Il giorno della civetta è uno dei romanzi più conosciuti di Sciascia; così famoso che quasi ne provava fastidio. In quel romanzo c’è su cui meditare, che sarebbe bene fosse scolpita anche nei manuali – se ve ne sono – di addestramento per poliziotti, carabinieri, magistrati. E’ quella in cui il capitano Bellodi vagheggia l’uso di strumenti al di là e al di sopra della legge, come quelli del prefetto Cesare Mori durante la dittatura fascista. Bellodi vince subito quella tentazione/ illusione in cui era precipitato; e svolge un ragionamento che è il nocciolo della questione:
Qui bisognerebbe sorprendere la gente nel covo dell’inadempienza fiscale, come in America. Ma non soltanto le persone come Mariano Arena; e non soltanto qui in Sicilia. Bisognerebbe, di colpo, piombare sulle banche; mettere mani esperte nella contabilità generalmente a doppio fondo, delle grandi e delle piccole aziende; revisionare i catasti. E tutte quelle volpi, vecchie e nuove, che stanno a sprecare il loro fiuto dietro le idee politiche o le tendenze o gli incontri dei membri più inquieti di quella grande famiglia che è il regime, e dietro i nemici della famiglia, sarebbe meglio si mettessero ad annusare intorno alle ville, le automobili fuori serie, le mogli, le amanti di certi funzionari; e confrontare quei segni di ricchezza agli stipendi, e tirarne il giusto senso. Soltanto così a uomini come don Mariano comincerebbe a mancare il terreno sotto i piedi….
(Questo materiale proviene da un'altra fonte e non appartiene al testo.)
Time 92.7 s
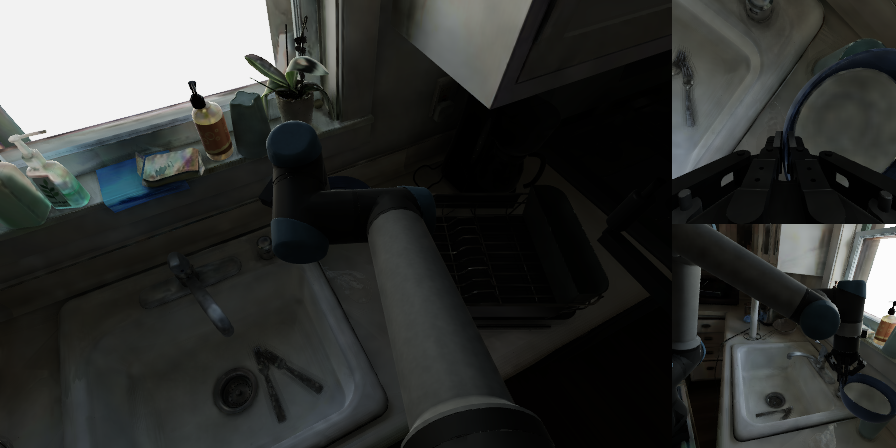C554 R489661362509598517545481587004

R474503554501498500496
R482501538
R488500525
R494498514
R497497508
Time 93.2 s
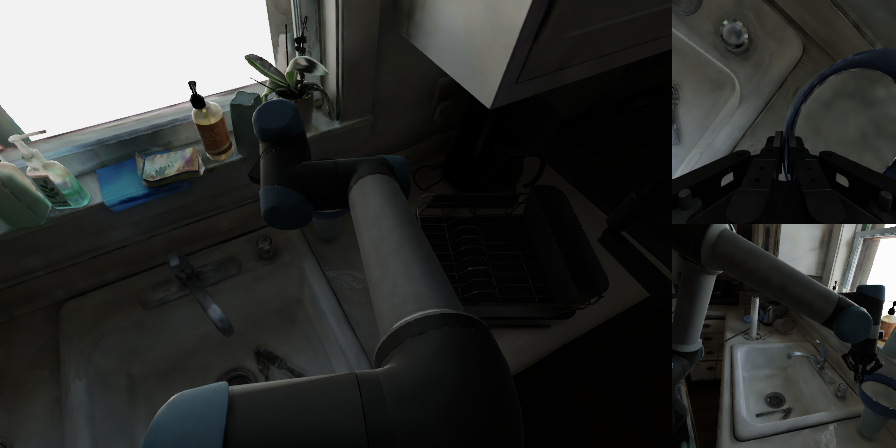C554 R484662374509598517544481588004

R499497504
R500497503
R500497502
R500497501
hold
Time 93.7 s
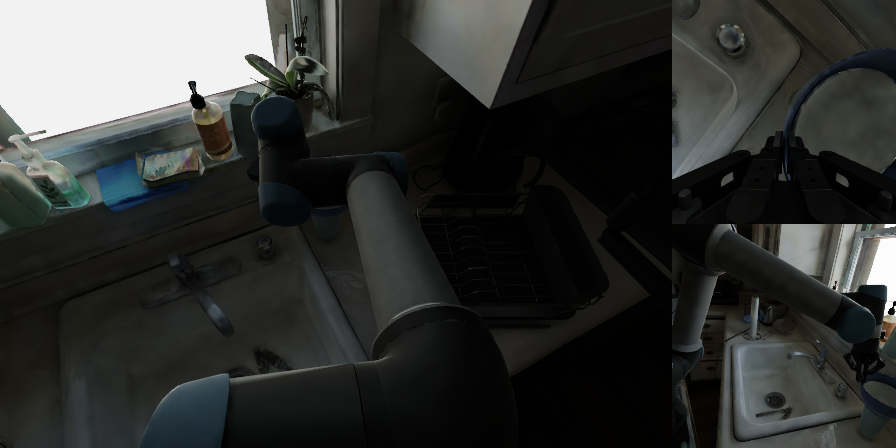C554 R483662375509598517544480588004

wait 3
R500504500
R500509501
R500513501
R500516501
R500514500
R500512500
Una strategia investigativa, quella degli accertamenti bancari e del controllo dei patrimoni, che nessuno aveva mai tentato, e che nessuno tenterà mai seriamente prima di Giovanni Falcone, che lo farà vent’anni dopo.
Anima tante battaglie politico-culturali: la vicenda Moro, la vicenda del rapimento del giudice Giovanni D’Urso; la lotta alla mafia, e a certa anti-mafia, l’impegno a fianco di Enzo Tortora per una giustizia più giusta, umana e rispettosa…
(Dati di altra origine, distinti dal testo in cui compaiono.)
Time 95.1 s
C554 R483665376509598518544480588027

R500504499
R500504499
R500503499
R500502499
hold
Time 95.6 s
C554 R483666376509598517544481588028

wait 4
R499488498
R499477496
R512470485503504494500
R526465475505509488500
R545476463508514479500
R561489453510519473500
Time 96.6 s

Si sorride un po’ amari nel vedere che oggi, a piangerlo, in prima fila, spesso sono gli stessi che in vita (e qualcuno anche dopo che era morto), si sono prodigati in insulti volgari e meschini. Si dirà che non è cosa nuova.
Ci lascia una sorta di testamento:
Bisogna rompere i compromessi e le compromissioni, i giochi delle parti, le mafie, gli intrallazzi, i silenzi, le omertà; rompere questa specie di patto fra la stupidità e la violenza che si viene manifestando nelle cose italiane, rompere l’equivalenza tra il potere, la scienza e la morte che sembra stia per stabilirsi nel mondo; rompere le uova nel paniere, se si vuol dirla con linguaggio e immagine più quotidiana, prima che ci preparino la letale frittata.